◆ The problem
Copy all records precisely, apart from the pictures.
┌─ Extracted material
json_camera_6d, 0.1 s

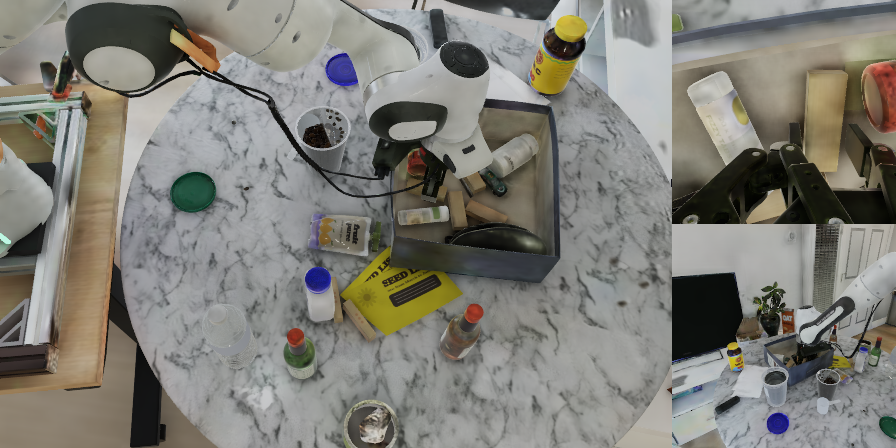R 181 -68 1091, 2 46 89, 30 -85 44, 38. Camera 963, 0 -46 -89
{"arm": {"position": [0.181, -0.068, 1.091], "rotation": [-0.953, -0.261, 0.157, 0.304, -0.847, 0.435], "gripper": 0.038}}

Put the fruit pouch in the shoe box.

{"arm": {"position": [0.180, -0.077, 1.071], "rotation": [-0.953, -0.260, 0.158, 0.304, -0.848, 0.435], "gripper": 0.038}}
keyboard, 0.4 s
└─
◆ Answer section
json_camera_6d, 0.1 s

R 181 -68 1091, 2 46 89, 30 -85 44, 38. Camera 963, 0 -46 -89
{"arm": {"position": [0.181, -0.068, 1.091], "rotation": [-0.953, -0.261, 0.157, 0.304, -0.847, 0.435], "gripper": 0.038}}

Put the fruit pouch in the shoe box.

{"arm": {"position": [0.180, -0.077, 1.071], "rotation": [-0.953, -0.260, 0.158, 0.304, -0.848, 0.435], "gripper": 0.038}}
keyboard, 0.4 s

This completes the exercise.